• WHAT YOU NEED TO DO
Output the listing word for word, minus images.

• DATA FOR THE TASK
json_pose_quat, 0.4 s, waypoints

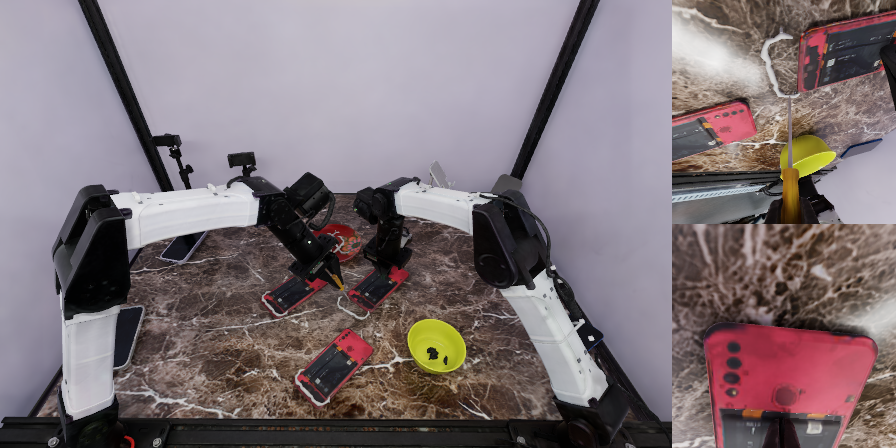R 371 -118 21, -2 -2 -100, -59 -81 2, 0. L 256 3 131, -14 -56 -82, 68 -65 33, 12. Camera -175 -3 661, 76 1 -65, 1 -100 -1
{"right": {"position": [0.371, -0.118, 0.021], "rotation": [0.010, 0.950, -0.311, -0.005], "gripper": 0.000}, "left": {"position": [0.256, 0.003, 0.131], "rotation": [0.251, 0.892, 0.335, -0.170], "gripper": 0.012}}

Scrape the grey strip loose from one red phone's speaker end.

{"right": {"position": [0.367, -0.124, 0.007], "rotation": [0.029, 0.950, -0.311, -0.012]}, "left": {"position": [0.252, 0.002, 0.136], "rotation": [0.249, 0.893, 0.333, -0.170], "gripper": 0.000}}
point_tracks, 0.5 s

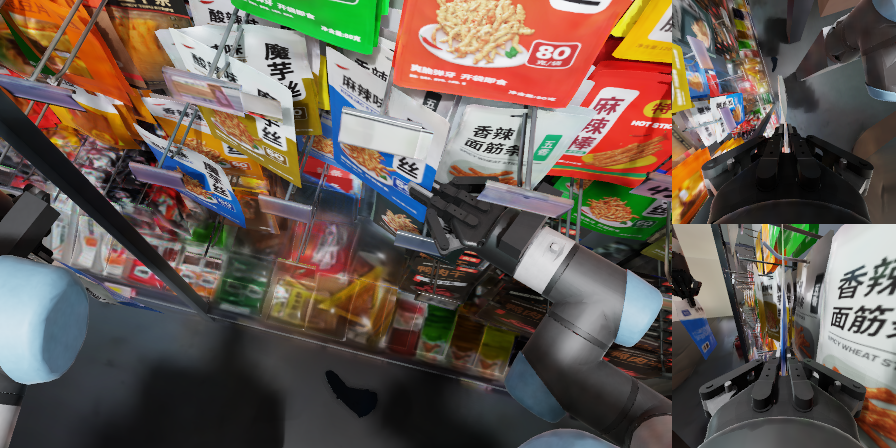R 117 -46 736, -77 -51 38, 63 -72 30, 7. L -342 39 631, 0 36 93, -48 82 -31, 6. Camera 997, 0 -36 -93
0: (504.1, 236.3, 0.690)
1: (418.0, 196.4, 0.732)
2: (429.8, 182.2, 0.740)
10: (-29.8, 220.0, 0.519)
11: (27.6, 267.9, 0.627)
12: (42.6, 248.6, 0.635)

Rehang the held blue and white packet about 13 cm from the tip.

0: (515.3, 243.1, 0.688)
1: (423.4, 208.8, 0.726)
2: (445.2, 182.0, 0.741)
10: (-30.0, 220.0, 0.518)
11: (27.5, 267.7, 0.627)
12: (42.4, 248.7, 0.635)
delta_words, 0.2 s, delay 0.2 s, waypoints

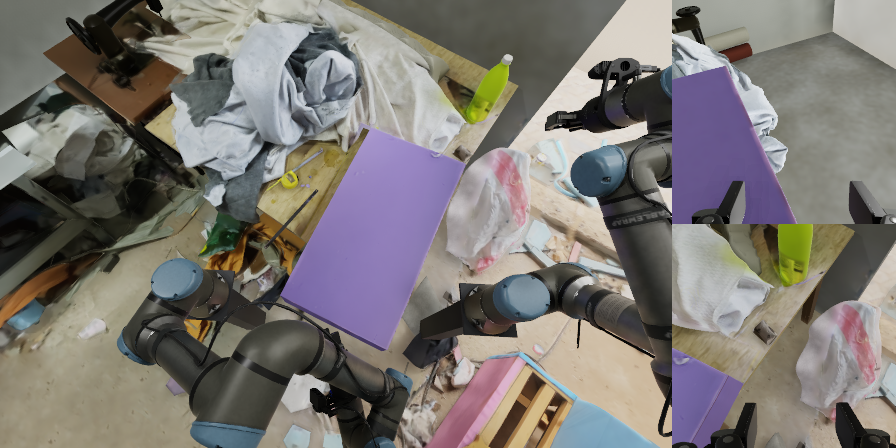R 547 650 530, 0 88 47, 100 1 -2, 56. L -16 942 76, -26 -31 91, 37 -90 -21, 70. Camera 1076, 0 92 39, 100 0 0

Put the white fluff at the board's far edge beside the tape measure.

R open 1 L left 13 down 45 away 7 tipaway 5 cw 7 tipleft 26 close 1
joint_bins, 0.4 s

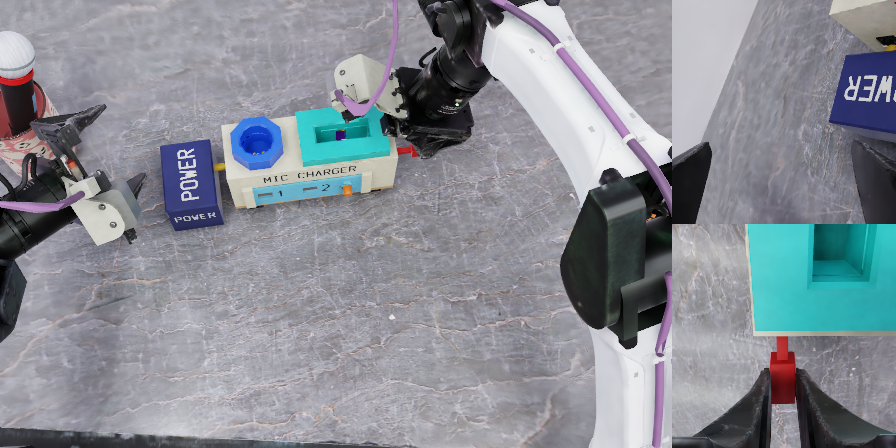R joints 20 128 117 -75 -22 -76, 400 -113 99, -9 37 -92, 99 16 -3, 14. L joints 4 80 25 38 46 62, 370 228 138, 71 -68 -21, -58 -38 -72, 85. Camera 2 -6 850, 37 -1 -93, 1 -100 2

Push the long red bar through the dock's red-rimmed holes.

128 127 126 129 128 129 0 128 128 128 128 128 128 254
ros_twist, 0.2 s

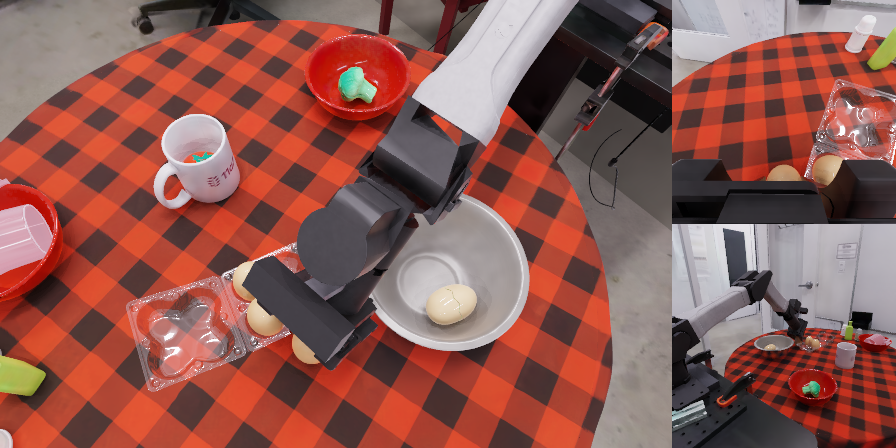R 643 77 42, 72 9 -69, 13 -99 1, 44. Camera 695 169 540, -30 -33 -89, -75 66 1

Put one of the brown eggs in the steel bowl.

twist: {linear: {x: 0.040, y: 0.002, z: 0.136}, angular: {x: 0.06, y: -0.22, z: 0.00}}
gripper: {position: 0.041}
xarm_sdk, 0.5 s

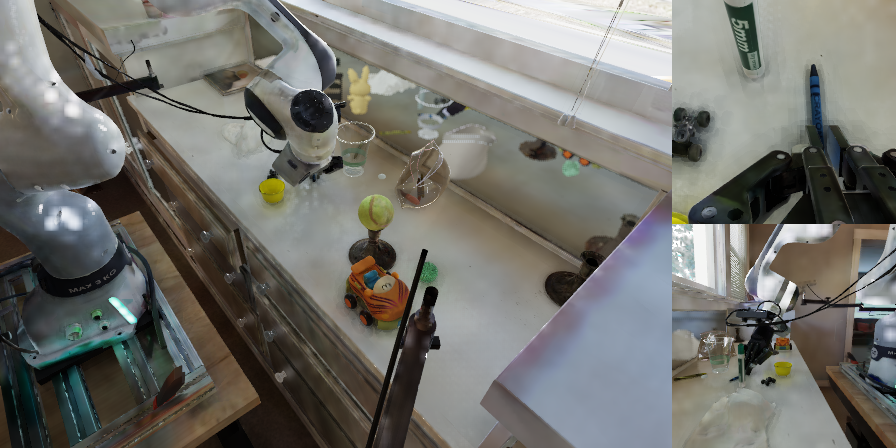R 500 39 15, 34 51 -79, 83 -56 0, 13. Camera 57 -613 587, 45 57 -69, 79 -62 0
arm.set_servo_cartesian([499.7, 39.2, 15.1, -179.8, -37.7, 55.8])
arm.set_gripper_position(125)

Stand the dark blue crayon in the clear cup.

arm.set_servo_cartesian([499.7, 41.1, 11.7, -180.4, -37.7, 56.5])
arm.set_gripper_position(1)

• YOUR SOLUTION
json_pose_quat, 0.4 s, waypoints

R 371 -118 21, -2 -2 -100, -59 -81 2, 0. L 256 3 131, -14 -56 -82, 68 -65 33, 12. Camera -175 -3 661, 76 1 -65, 1 -100 -1
{"right": {"position": [0.371, -0.118, 0.021], "rotation": [0.010, 0.950, -0.311, -0.005], "gripper": 0.000}, "left": {"position": [0.256, 0.003, 0.131], "rotation": [0.251, 0.892, 0.335, -0.170], "gripper": 0.012}}

Scrape the grey strip loose from one red phone's speaker end.

{"right": {"position": [0.367, -0.124, 0.007], "rotation": [0.029, 0.950, -0.311, -0.012]}, "left": {"position": [0.252, 0.002, 0.136], "rotation": [0.249, 0.893, 0.333, -0.170], "gripper": 0.000}}
point_tracks, 0.5 s

R 117 -46 736, -77 -51 38, 63 -72 30, 7. L -342 39 631, 0 36 93, -48 82 -31, 6. Camera 997, 0 -36 -93
0: (504.1, 236.3, 0.690)
1: (418.0, 196.4, 0.732)
2: (429.8, 182.2, 0.740)
10: (-29.8, 220.0, 0.519)
11: (27.6, 267.9, 0.627)
12: (42.6, 248.6, 0.635)

Rehang the held blue and white packet about 13 cm from the tip.

0: (515.3, 243.1, 0.688)
1: (423.4, 208.8, 0.726)
2: (445.2, 182.0, 0.741)
10: (-30.0, 220.0, 0.518)
11: (27.5, 267.7, 0.627)
12: (42.4, 248.7, 0.635)
delta_words, 0.2 s, delay 0.2 s, waypoints

R 547 650 530, 0 88 47, 100 1 -2, 56. L -16 942 76, -26 -31 91, 37 -90 -21, 70. Camera 1076, 0 92 39, 100 0 0

Put the white fluff at the board's far edge beside the tape measure.

R open 1 L left 13 down 45 away 7 tipaway 5 cw 7 tipleft 26 close 1
joint_bins, 0.4 s

R joints 20 128 117 -75 -22 -76, 400 -113 99, -9 37 -92, 99 16 -3, 14. L joints 4 80 25 38 46 62, 370 228 138, 71 -68 -21, -58 -38 -72, 85. Camera 2 -6 850, 37 -1 -93, 1 -100 2

Push the long red bar through the dock's red-rimmed holes.

128 127 126 129 128 129 0 128 128 128 128 128 128 254
ros_twist, 0.2 s

R 643 77 42, 72 9 -69, 13 -99 1, 44. Camera 695 169 540, -30 -33 -89, -75 66 1

Put one of the brown eggs in the steel bowl.

twist: {linear: {x: 0.040, y: 0.002, z: 0.136}, angular: {x: 0.06, y: -0.22, z: 0.00}}
gripper: {position: 0.041}
xarm_sdk, 0.5 s

R 500 39 15, 34 51 -79, 83 -56 0, 13. Camera 57 -613 587, 45 57 -69, 79 -62 0
arm.set_servo_cartesian([499.7, 39.2, 15.1, -179.8, -37.7, 55.8])
arm.set_gripper_position(125)

Stand the dark blue crayon in the clear cup.

arm.set_servo_cartesian([499.7, 41.1, 11.7, -180.4, -37.7, 56.5])
arm.set_gripper_position(1)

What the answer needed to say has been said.